34. Adults raised in alcoholic homes have special challenges

By Tom O'Connell

People who have been raised in the emotional shadows of alcoholic households enter adult life suffering from the profound effects of their upbringing. Psychologically, they have been scarred the way veterans of combat have been scarred. And to escape the pain of facing the emotional issues that haunt them, they often turn to addictive lifestyles.

Therapist Robert Subby has keen insight into the challenges adult children of alcoholics (ACOAs) face in adult life. The director of Family Systems Center in Edina, Minnesota, reports that most adult children are looking for unconditional love, but their unfinished business interferes with their current behavior, impairing their relationships. Co-dependency is a serious problem for them.

A candid man at the podium, Subby tells his colleagues, "Co-dependents are frustrating to work with because they keep repeating the same cycles." He describes co-dependency as "a fashion of coping learned from living in a dysfunctional family." Co-dependents have a difficult time knowing where they leave off and other people begin.

Subby says adults who were raised in the chaos of alcoholism often feel schizophrenic and have conversations with themselves due to their tendency to isolate. He also notes, "They're impulsive and when they decide to fix a relationship; they work it out alone, from a covert agenda."

Describing the emotional intensity ACOAs carry, he says, "They have to cope with free-floating anxiety and feelings without any connection. And they have to manage fears they don't understand." Considering what they have lived through, such anxiety is normal, but ACOAs find that hard to believe. They don't feel normal. In the lives they have experienced, dysfunction is the norm.

A major problem for ACOAs, says this therapist, is getting their hearts and heads together. "They live life by omission. They omit who they are, and replace it by who they think they should be." They are "divided spirits," he says. "They don't feel okay about what they think and feel."

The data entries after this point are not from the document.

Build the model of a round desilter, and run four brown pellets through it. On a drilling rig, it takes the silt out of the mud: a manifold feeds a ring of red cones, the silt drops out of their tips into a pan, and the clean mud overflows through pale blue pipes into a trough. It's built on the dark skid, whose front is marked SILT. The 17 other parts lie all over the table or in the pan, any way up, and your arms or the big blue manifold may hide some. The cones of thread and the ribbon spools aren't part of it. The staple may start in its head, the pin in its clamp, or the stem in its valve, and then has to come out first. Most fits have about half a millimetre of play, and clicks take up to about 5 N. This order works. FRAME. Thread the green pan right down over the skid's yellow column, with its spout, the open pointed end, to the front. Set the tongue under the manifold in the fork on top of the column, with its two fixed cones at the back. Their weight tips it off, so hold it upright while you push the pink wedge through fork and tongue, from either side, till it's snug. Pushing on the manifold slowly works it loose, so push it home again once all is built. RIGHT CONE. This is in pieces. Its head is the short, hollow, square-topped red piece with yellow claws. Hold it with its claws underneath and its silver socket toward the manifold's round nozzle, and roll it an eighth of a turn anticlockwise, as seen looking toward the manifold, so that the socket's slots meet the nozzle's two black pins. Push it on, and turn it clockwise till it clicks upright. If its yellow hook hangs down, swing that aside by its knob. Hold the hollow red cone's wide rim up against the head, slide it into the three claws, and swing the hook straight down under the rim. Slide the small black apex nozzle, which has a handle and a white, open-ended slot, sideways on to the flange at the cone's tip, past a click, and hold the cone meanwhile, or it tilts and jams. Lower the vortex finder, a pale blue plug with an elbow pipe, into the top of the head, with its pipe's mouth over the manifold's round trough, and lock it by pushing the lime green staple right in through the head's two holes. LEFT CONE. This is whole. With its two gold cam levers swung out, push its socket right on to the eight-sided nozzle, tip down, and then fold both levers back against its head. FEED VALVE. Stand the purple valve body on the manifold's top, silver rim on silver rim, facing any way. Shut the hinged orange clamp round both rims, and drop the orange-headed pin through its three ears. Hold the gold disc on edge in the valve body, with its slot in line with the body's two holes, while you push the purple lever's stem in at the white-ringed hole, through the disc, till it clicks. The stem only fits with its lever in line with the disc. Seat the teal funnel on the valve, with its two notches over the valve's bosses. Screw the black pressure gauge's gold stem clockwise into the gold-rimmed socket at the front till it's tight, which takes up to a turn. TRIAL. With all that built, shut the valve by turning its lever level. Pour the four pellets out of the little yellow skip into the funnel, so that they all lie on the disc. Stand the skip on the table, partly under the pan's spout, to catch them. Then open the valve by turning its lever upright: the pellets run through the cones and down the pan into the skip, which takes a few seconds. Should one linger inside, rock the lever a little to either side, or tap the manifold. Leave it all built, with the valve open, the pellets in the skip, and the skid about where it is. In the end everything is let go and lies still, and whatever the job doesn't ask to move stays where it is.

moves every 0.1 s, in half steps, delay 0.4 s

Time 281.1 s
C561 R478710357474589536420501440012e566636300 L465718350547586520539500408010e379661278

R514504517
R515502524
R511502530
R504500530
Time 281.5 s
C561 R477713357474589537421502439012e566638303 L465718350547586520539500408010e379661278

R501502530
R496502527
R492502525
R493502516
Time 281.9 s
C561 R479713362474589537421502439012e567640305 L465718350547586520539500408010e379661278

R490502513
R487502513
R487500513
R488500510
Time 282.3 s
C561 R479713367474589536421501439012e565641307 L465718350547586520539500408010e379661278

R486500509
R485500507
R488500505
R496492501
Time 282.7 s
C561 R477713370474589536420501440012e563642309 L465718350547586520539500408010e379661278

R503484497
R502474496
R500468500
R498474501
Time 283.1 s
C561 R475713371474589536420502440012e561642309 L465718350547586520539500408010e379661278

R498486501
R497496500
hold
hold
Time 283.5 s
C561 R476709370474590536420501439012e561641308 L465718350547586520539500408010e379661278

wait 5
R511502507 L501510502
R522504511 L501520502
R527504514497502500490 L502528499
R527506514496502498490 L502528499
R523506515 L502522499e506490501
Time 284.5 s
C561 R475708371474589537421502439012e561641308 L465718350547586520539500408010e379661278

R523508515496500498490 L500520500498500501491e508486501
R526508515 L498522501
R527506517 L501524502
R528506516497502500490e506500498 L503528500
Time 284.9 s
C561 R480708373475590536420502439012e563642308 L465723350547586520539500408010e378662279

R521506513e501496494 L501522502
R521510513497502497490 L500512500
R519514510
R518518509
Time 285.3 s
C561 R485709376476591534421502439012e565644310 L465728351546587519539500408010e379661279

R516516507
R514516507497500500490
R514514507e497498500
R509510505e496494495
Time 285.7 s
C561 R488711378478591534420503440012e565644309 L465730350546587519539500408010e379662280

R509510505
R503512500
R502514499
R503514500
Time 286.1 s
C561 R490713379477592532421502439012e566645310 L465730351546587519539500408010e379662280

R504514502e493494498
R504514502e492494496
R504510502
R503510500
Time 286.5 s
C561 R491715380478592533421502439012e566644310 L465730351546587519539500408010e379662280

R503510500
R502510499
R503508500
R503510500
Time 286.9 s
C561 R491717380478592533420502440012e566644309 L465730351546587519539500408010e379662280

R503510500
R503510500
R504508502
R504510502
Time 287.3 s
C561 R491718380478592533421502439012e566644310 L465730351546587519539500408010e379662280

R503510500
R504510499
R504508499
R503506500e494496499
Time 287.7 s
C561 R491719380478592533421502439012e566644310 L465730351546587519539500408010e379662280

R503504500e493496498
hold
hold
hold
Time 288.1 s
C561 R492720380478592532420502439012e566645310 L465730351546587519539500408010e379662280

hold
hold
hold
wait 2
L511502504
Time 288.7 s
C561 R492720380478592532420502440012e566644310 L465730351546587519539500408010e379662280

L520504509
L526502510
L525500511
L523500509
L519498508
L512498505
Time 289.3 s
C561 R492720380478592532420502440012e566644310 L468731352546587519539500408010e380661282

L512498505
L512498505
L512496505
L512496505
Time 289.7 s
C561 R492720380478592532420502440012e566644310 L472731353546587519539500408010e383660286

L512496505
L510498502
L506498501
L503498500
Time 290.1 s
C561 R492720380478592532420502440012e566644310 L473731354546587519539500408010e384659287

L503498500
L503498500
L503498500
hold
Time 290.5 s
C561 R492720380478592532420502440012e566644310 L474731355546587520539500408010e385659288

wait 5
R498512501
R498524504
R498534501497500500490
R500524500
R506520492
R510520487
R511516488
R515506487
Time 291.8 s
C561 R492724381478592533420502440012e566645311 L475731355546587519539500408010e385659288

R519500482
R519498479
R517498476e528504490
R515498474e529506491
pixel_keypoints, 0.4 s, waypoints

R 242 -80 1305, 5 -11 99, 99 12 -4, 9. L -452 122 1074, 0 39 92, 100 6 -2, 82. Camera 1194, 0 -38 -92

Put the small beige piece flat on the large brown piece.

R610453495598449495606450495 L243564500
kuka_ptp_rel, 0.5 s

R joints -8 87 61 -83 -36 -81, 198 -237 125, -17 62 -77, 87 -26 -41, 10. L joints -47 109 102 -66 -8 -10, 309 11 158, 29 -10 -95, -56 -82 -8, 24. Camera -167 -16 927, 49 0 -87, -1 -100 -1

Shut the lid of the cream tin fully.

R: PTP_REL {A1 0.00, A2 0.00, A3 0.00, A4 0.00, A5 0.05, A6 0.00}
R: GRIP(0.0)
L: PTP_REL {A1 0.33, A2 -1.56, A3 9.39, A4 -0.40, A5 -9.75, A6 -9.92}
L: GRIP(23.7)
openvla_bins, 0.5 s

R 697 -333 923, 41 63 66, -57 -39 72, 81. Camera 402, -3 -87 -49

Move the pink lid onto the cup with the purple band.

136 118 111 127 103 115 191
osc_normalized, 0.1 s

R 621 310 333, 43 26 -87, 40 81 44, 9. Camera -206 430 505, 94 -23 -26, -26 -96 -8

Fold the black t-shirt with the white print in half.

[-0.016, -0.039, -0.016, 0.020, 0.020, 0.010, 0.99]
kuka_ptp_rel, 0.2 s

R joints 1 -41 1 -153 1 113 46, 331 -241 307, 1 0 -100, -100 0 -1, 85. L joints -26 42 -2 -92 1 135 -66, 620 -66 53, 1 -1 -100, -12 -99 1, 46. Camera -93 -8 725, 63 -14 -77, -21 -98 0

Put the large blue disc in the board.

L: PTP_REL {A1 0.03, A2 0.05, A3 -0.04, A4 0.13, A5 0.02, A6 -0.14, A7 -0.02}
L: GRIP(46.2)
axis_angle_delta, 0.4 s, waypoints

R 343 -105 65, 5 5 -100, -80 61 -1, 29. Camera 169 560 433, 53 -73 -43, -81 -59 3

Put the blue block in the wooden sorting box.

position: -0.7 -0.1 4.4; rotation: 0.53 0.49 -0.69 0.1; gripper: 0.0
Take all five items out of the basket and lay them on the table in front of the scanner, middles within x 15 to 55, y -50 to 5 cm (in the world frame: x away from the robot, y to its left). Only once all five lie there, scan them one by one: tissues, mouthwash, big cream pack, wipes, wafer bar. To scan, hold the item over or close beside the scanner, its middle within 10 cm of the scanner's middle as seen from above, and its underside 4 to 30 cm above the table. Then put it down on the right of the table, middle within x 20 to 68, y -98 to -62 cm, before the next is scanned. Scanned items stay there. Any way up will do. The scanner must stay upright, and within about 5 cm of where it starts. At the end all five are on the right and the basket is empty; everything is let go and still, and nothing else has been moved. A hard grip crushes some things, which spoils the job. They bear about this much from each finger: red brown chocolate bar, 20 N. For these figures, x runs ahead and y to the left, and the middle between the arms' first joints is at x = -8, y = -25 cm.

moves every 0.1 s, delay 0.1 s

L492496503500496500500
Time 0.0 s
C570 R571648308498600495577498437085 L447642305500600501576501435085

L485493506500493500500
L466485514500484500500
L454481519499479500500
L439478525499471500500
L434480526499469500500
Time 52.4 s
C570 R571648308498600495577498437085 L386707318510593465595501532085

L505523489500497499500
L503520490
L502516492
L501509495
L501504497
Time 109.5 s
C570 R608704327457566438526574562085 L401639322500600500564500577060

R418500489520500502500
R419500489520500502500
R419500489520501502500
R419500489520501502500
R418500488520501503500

Subby reports that ACOAs wonder about their place in the cosmos, whether there is a God, what God expects from them, and what their purpose in life is. Not that ACOAs are the only ones who do this, but ACOAs tend to do things more excessively than others. According to Subby, it's even common for them to dream they are showing up for an appointment with no clothes on, signing up for a course and not showing up, and running down streets that have no end. 

"They're attending life with only half of them there," he says. "They're looking for what normal is." And they're into pain avoidance. "To escape from pain, they build their lives on outside reality. But if you are what you do, and then you don't do it, you aren't!" So, ACOAs often have identity problems.

In relationships, they tend to be jealous because they fear abandonment, and are afraid of losing a piece of themselves and suffering humiliation if their loss becomes public. They also find it hard to leave home.

Since many ACOAs become alcoholics themselves, or take on other addictions, the goal of therapists with these clients is to help them recover their emotional lives. That is a splendid goal.